Access to services is essential for addressing mental health and substance use disorders, yet Nevada faces significant challenges in providing adequate care. The state ranks poorly in access to mental health care, with many residents lacking treatment despite meeting criteria for mental illness or substance use disorder. Particularly concerning is the lack of access for children, as previously described, which is exacerbated by insufficient community-based services and a shortage of behavioral health providers. This shortage, affecting both rural and urban areas, results in long wait times for assessments and services, leading to missed opportunities for early intervention, especially for children. The COVID-19 pandemic has further strained the behavioral health workforce, increasing demand for services while exacerbating workforce challenges such as burnout and job satisfaction.
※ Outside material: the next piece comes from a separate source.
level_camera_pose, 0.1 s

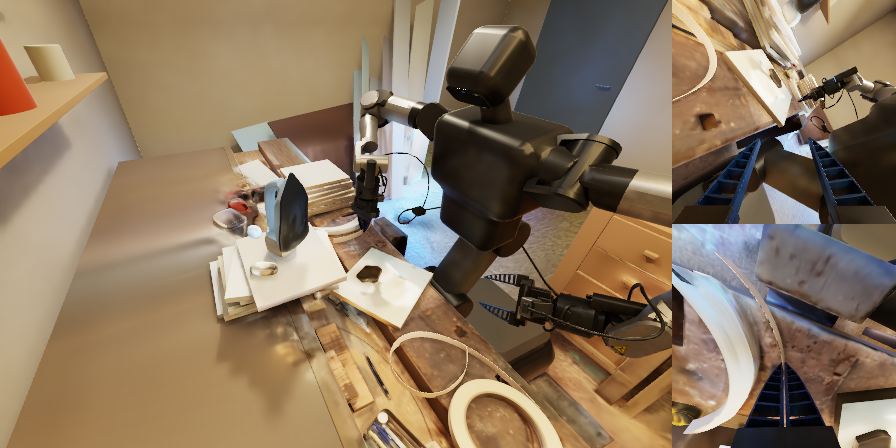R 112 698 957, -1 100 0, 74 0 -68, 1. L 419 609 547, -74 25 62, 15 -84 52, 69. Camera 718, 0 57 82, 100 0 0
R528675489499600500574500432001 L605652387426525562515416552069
Efforts to improve the behavioral health workforce in Nevada are underway, including initiatives to enhance the pipeline of providers, offer loan repayment incentives, and expand telehealth services. These efforts address workforce shortages, especially in underserved areas, and increase access to care for all Nevadans. Additionally, cultural competency training, the integration of community health workers and peer recovery support specialists, and professional development opportunities are being prioritized to enhance the quality and effectiveness of behavioral health services. Aligning with statewide goals and objectives, these initiatives seek to grow and diversify the behavioral health workforce, ultimately improving all residents’ access to mental health and substance use services.

 

To address these overarching mental health and substance use goals, the following metrics are being tracked to assess progress. DPBH will monitor these indicators through July 2028.
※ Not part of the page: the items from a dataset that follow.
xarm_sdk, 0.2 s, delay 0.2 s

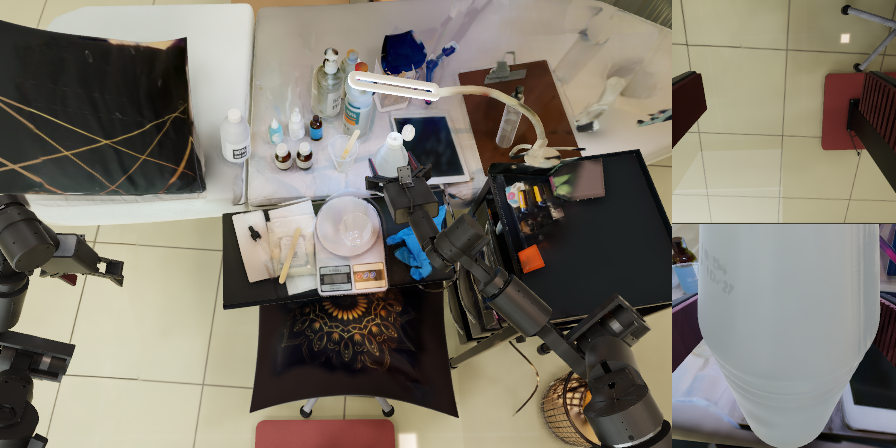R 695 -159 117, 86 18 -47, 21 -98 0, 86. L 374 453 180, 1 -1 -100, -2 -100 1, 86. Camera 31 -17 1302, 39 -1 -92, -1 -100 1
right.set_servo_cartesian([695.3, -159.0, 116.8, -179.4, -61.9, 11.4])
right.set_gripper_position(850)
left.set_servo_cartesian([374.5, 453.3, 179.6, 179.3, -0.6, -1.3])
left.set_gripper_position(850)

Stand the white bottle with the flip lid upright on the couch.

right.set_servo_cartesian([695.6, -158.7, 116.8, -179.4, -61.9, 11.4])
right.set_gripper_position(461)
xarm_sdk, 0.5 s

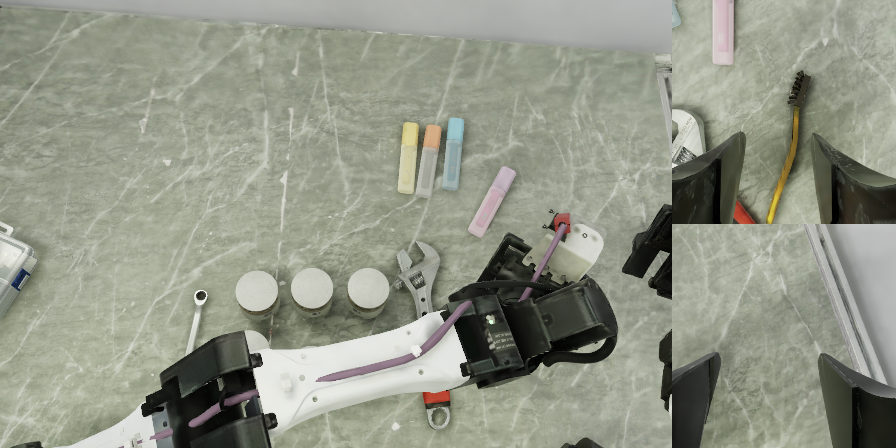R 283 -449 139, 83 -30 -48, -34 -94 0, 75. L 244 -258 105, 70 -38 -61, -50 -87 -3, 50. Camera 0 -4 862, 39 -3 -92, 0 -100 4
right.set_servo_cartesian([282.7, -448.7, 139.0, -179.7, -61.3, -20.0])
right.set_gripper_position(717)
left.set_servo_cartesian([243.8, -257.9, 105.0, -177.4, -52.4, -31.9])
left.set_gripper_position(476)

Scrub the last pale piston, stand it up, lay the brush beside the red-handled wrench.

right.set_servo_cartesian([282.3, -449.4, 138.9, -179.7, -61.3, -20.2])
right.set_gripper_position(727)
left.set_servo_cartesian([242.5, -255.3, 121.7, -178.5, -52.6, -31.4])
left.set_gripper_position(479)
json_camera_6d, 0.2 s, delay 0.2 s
  • Decrease the number of children and youth at out-of-state residential treatment centers.
  • Decrease the total number of youth placements in residential treatment centers that are longer than 15 days.
  • Increase the number of school districts that collect and report data regarding student referrals and access to school- and community-based behavioral health providers.
  • Decrease the number of deaths by suicide.
  • Decrease the number of suicide attempts.
  • Decrease the portion of Medicaid super-utilizers with behavioral health challenges who seek care in hospital emergency departments.
  • Improve specific 988 performance metrics.
  • Decrease unintentional drug deaths statewide.
  • Increase percent of Medicaid budget dedicated to behavioral health services.
  • Increase the number of school districts billing Medicaid for behavioral health services.
  • Decrease the number and percentage of the state population living in a mental health professional shortage area.
  • Increase the number of behavioral health professionals working in K-12 schools.
  • Increase the number of school districts collecting data regarding student referrals and access to school- and community-based behavioral health providers.
  • Increase the number of behavioral health professionals who receive loan repayment from a state loan repayment program.

 

While SSHIP’s publication marks a significant milestone, its impact lies in implementation. Behavioral health providers are urged to align their efforts with SSHIP’s goals, utilizing the plan to guide their practice and advocacy initiatives. By embracing SSHIP’s priorities and leveraging their expertise, providers can catalyze meaningful change in mental health services, substance use prevention, and broader health equity initiatives. Collaboration across sectors is vital, as SSHIP calls for a collective approach to improving health outcomes statewide.

As we navigate the complexities of behavioral health, collaboration emerges as our most potent weapon. From frontline providers to policymakers, each stakeholder plays a pivotal role in shaping Nevada’s behavioral health landscape. As we navigate the road ahead, we can build a healthier, more resilient Nevada for all its residents.